Indoors, we defrosted our paper-cut fingertips around stingingly hot mugs while Perkus prompted Biller to explain his new good fortune, the respectability he’d attained through the strange backdoor of his laptop computer, or explain it as well as he could, anyway, to us Internet primitives. Biller sat, his shiny leather coat and monstrous hat shed, resplendent in his purple sweater, commandingly patient with our stupidity. Had we heard of Yet Another World? No?
It was difficult to explain, and it didn’t help that Perkus tried to help Biller paint the picture while plainly not grasping it himself. Neither a video game nor an online community, exactly, Yet Another World was, in itself, only a set of templates and tools, “a place with stuff,” in Biller’s words. “A place where you can do things.” You might go there to build a virtual house, to furnish it with the virtual objects you liked. Much of it, according to Biller, was pretty much like the world out here-homes, with belongings inside. You also made yourself , there behind the screen, and the self you made was something Biller called an “avatar.” Again, many visitors to Yet Another World settled for realism in this regard, their avatars little more than digitally prettified versions of their usual selves, spines a little straighter, waists narrower, tits bigger, and so on. Many were content to shamble through this potential paradise in cliques of sexy avatars browsing virtual shops and cruising or flirting, as in a mall. “Man is born free,” Perkus offered, “and everywhere is in chain stores.”
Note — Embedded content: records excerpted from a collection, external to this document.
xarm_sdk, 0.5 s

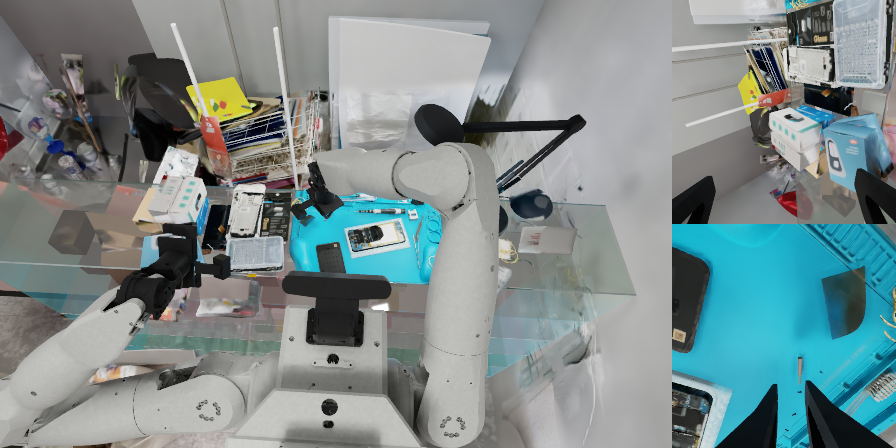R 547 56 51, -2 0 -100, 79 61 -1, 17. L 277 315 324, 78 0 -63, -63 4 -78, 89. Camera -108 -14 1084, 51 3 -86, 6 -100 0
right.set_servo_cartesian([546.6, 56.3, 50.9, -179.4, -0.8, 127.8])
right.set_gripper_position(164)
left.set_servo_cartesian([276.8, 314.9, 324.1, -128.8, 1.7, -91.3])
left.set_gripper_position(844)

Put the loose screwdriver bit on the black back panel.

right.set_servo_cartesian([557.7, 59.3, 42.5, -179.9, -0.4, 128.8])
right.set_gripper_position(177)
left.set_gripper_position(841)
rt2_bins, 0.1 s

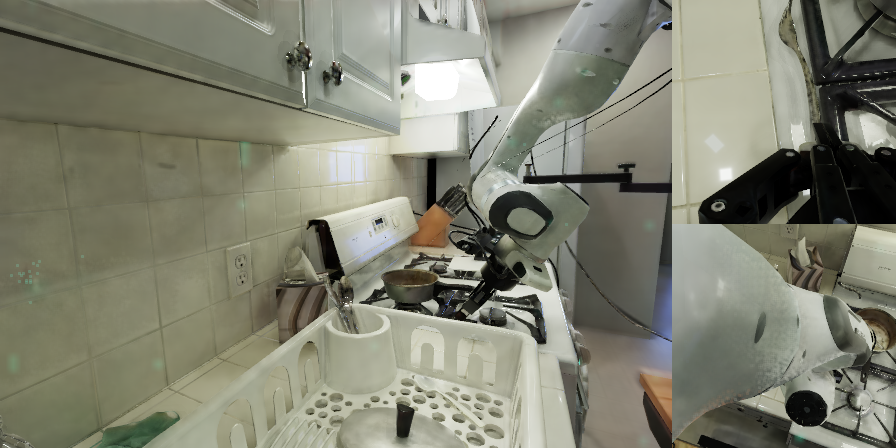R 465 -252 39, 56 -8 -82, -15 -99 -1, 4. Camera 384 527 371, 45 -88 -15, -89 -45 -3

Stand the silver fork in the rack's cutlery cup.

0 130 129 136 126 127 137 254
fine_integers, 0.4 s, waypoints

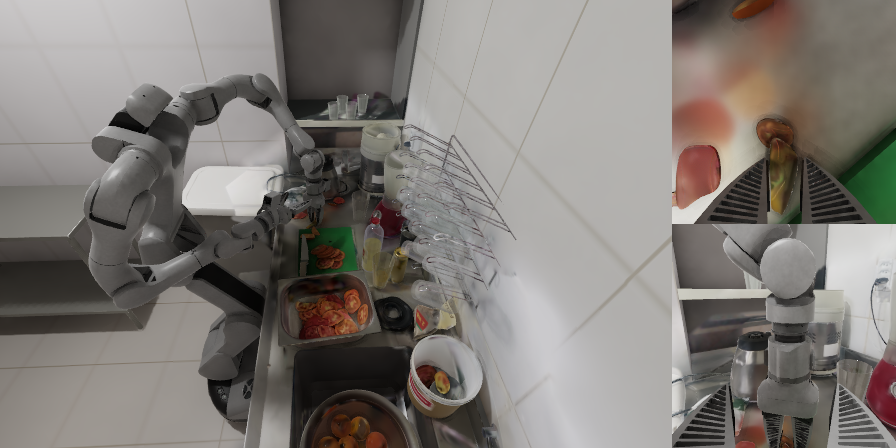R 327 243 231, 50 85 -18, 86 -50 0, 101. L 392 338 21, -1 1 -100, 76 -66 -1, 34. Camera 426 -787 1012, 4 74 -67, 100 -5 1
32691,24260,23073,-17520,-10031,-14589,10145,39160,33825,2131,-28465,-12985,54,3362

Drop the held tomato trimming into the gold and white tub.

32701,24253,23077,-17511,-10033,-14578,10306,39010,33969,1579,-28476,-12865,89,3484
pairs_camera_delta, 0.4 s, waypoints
Things got a little more interesting in other precincts, Biller went on to indicate. It was this infinity of possible selves and possible neighborhoods, the total and endless expansibility of Yet Another World, which gave it its magnificence. Deviants and avant-gardists could build neighborhoods as solid, in their way, as those of the suburbanites-kingdoms of barter, Dada, or rape, castles of chaos. Grown-ups masqueraded as children, men as women, and so on. Others created inhuman selves, gorgons, strolling penises, pornified Gnuppets. All ethics were local, and endlessly up for negotiation. Declaring whether Yet Another World was or wasn’t a game might be as difficult as declaring whether life was.
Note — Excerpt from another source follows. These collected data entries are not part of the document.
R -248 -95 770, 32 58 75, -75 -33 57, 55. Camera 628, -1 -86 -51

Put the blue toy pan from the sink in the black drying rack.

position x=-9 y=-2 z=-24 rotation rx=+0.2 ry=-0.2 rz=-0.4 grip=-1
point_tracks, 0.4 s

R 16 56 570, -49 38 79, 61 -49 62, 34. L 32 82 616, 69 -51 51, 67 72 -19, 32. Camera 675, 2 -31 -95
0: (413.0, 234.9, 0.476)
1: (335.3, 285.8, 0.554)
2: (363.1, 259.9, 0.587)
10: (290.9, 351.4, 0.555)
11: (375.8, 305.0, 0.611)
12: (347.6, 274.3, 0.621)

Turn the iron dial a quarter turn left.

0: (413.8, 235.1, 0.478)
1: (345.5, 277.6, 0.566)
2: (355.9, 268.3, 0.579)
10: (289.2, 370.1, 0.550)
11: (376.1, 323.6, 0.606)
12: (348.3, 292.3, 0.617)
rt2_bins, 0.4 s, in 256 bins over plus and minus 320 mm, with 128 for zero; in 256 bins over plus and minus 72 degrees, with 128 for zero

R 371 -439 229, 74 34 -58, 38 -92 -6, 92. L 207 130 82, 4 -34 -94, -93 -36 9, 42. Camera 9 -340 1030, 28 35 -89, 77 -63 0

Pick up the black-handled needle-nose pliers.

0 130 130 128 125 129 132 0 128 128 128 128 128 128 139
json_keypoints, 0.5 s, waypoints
While I was mesmerized, Oona showed her typical impatience once she’d grasped the concept. Like a Noteless chasm, she’d glanced into the unusual thing and now wanted to get back to business, or have a drink and get laid, or whatever. It wasn’t that Oona wasn’t interested in infinity-she was, only just briefly . Possibly it was her ghostwriter’s instincts that made her wish to break the frame of the Escher drawing Biller and Perkus were elaborating before us, and examine it for fingerprints, find the human gist. “Biller,” she interrupted, “if you don’t mind my asking, how did all this admittedly marvelous virtual Communism buy you a real ocelot hat?” It was just like her to have nailed the breed of fur.
Biller understood her question perfectly, but he had to forage for language that would elucidate it to us one-worlders. “There’s a certain kind of stuff people like to collect,” he said. “They call it ‘treasure.’ It’s different from the other stuff in there, it isn’t easy to make. There’s a limit on how much you can make, and it takes a long time, people don’t like that. So you can buy someone else’s treasure, or you can steal it-”
“That’s what you do!” said Oona, exhilarated. “You’re a virtual thief. I love it.”
Biller shook his head, not insulted, just moving at a slower pace and unwilling to be hurried. “I manufacture treasure, and sell it. I’m a craftsman.”
“You mean you sell it to virtual people?” asked Oona.
“Real people,” said Biller. “They pay real money.”